Late Nights on Air (38 page)

Read Late Nights on Air Online

Authors: Elizabeth Hay

Tags: #Contemporary, #Romance, #Adult

Harry had put his house up for sale. He sold it within a week, waterfront lots on Latham Island being highly prized. Then he began to organize the things he would take to England. He wanted to whittle his life down to its essentials, like Huck Finn, he thought to himself, and to that end he was confining himself to two suitcases. Everything else he was boxing up either for the church to give away, or for the dump.

One night, Eleanor and Gwen dropped by and found him surrounded by chaos. Help yourselves, he told them. Dig in. Take anything you can use. Then his tone changed, and he said he was looking for someone who might be able to use his canoe.

It was early September and the residue of the trip was gone from their faces and hands, even from their muscles – they had town faces, town thoughts, town dreams. The Barren Ground hadn’t followed them into their sleep.
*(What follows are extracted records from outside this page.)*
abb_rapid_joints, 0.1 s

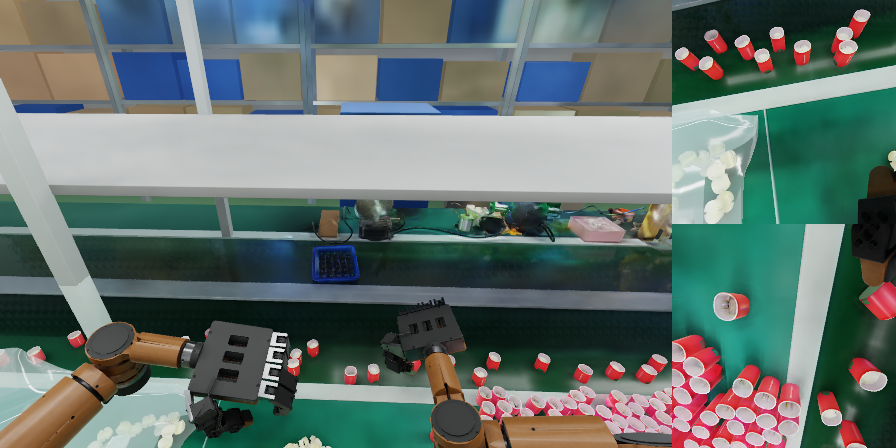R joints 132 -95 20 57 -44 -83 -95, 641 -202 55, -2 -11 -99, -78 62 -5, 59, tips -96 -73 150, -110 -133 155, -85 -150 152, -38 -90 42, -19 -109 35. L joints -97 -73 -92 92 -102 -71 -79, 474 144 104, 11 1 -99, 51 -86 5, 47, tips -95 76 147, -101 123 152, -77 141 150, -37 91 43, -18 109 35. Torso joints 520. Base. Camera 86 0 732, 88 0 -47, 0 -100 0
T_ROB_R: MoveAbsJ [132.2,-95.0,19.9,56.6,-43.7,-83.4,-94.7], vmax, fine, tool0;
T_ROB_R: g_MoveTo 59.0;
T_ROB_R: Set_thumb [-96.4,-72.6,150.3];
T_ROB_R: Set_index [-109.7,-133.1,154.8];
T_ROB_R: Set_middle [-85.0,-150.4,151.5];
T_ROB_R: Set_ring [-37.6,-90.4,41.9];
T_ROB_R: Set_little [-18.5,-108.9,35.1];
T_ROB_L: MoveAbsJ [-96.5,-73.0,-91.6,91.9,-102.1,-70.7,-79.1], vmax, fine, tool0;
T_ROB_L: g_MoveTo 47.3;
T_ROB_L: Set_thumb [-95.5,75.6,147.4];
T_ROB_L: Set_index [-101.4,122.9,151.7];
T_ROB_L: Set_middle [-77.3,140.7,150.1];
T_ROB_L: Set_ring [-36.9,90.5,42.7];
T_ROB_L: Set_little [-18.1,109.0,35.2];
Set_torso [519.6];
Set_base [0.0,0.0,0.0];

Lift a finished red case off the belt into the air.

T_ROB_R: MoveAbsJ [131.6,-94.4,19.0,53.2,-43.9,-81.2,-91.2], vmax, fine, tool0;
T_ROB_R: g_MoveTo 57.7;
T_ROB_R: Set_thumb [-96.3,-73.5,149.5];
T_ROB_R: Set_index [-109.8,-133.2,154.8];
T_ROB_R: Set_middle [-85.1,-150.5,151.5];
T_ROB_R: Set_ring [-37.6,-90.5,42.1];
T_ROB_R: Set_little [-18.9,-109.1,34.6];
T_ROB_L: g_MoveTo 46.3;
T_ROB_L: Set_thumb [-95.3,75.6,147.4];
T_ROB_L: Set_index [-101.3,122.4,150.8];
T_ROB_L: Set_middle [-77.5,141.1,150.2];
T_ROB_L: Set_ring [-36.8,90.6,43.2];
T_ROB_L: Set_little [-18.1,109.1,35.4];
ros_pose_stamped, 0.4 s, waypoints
It worked on them differently, more consciously, perhaps. It was a short, atypical chapter in their lives. They couldn’t quite believe it had happened, even though afterwards nothing was the same.

“Are we ever going to see you again?” Gwen asked him.

“Ah, Gwen,” Harry said. And wrapped her in a hug. He was drinking again, the sobriety of the canoe trip already a distant memory. “You’re a sentimental soul.”

“Can I hide in one of your suitcases?” she asked. She was ready to run off with him now, she said, ready to stow aboard.

Harry just smiled the comment away. His flirtatious banter of the canoe trip was a thing of the past, and she couldn’t resurrect it, not even by telling him the radio station was unbearable without him. He’d moved on, it seemed to her. He’d already left.

She was right. Ralph’s death had worked a change in him, turning his thoughts to Eleanor and her welfare, then to his own future.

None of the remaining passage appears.